C’est donc Lorraine Connection de Dominique Manotti qui a eu le prix 813 du meilleur roman policier français pour la période septembre 2006, août 2007. C’est un prix plus que mérité qui récompense un auteur important pour le polar français, et ce depuis son premier et roman Sombre Sentier, qui, pour un coup d’essai, fut un coup de maître.

 

Lorraine Connection tourne autour de l’affaire Daewoo, de son usine de Pondange en Lorraine, et de la bataille entre Matra associé au même Daewoo et Alcatel pour le rachat de Matra. Mais  Dominique Manotti ne se contente pas d’écrire un thriller financier mettant en scène les grands fauves (ou du moins ceux qui aiment se voir ainsi) proches du pouvoir. Peu d’auteurs sont, comme elle, capables de faire cohabiter, dans un même roman, les conditions de vie et de travail d'ouvriers en Lorraine et les manigances de haut vol menées par la grande industrie française lors des achats et fusions.
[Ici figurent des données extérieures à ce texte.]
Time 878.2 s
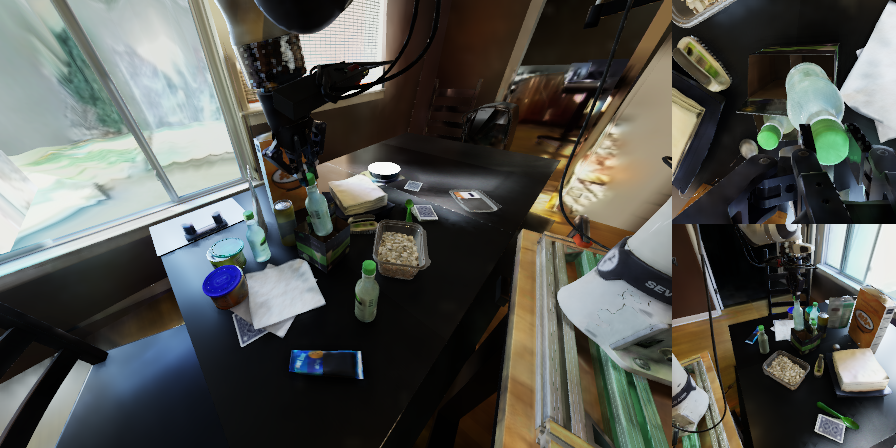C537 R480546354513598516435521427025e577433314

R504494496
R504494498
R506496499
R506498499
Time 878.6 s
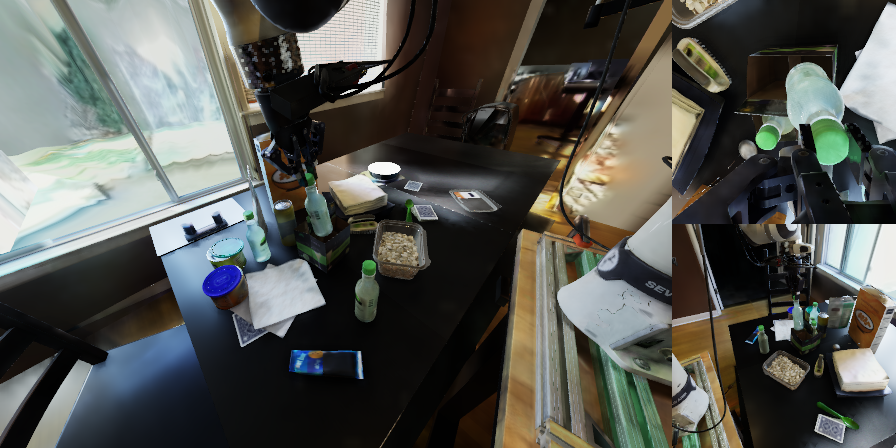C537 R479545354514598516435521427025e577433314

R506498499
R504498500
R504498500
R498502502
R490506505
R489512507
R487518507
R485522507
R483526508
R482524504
Ils sont encore plus rares à décrire ces deux milieux qui ne se côtoient jamais avec la même vraisemblance, la même précision. Une fois de plus, elle livre un roman impressionnant par sa complexité, mais également sa clarté, par son sens du rythme, la précision et le tranchant de son style, et la mécanique parfaite de sa construction et de son suspens. Un roman qui radiographie le pays, depuis la corruption du pouvoir et les guerres feutrées mais réelles que se mènent nos grands industriels, jusqu'aux conséquences pratiques sur les vies de milliers de victimes. Un roman indispensable et passionnant.

 

Cette clarté dans l’analyse de l’histoire et de ses manipulations, on la retrouve sur son site, dans ses petits billets, et en particulier dans le dernier, où elle revient sur la fameuse lecture de la lettre de Guy Môquet. Comme toujours, imparable et fort éclairant.

 

Mais voilà, bien que fan de Domnique Manotti, j’avais pour ma part voté pour un autre roman français, non pas qu’il soit meilleur, il sont excellents tous les deux, et assez difficiles à comparer, mais comme il fallait en choisir un, il me semblait que son auteur méritait un reconnaissance que Dominique Manotti a déjà.

 

Marcus Malte n’en est pas à son coup d’essai, il publie même avec Garden of love son dixième roman. J’ai commencé à en entendre parler avec la publication de Carnage, constellation, puis La part des chiens. Et je plaide coupable pour n’avoir pas prix, à ce moment là, le temps de le découvrir. J’ai rattrapé mon erreur avec Intérieur nord, recueil très émouvant de quatre longues nouvelles, et surtout avec son dernier : Alexandre Astrid, ancien flic à la dérive reçoit un jour, par la poste, un manuscrit intitulé Garden of love. La lecture lui fait l’effet d’un électrochoc : le texte est un mélange de fiction et d’éléments intimes de sa propre vie. Mattieu et Florence n’aspirent qu’à une chose : mener une vie normale avec leurs trois enfants. Tout semble voler en éclats quand Ariel, qui les a fasciné tous les deux dix ans plus tôt apparaît. Ariel, tout le charme du Diable … Quel est le rapport entre tous ces personnages ? Que veut l’auteur de Garden of love ?

 

Serial killer, personnage mystérieux incarnation du Mal absolu, avec tout le charme irrésistible que l’on prête au Diable, flic à la dérive aux tendances autodestructrices … On pourrait se croire dans le Nième thriller formaté. Erreur ! Rarement la puissance d’attraction vénéneuse du Mal n’a été rendue avec autant de subtilité, de sensibilité, et de poésie. Rares sont les romans qui arrivent à créer une telle tension, une telle curiosité, avec une telle économie de moyens. Peu de bouquins ont réussi à rendre de façon aussi tangible l’effet apaisant d’un morceau de piano ou l’angoisse d’avoir à ouvrir la dernière porte, celle derrière laquelle se trouve se que l’on redoute le plus. Les personnages sont bouleversants, la construction d’une virtuosité étincelante, et le final est à la hauteur des attentes, forcément immenses, que crée le début du roman. Pour finir, un détail, qui vient parachever la perfection de l’œuvre : Zulma a fait un magnifique travail d’édition, et il y a un véritable plaisir sensuel à tenir et feuilleter le roman.

 

Dommage donc pour Marcus Malte, et un grand bravo à Dominique Manotti.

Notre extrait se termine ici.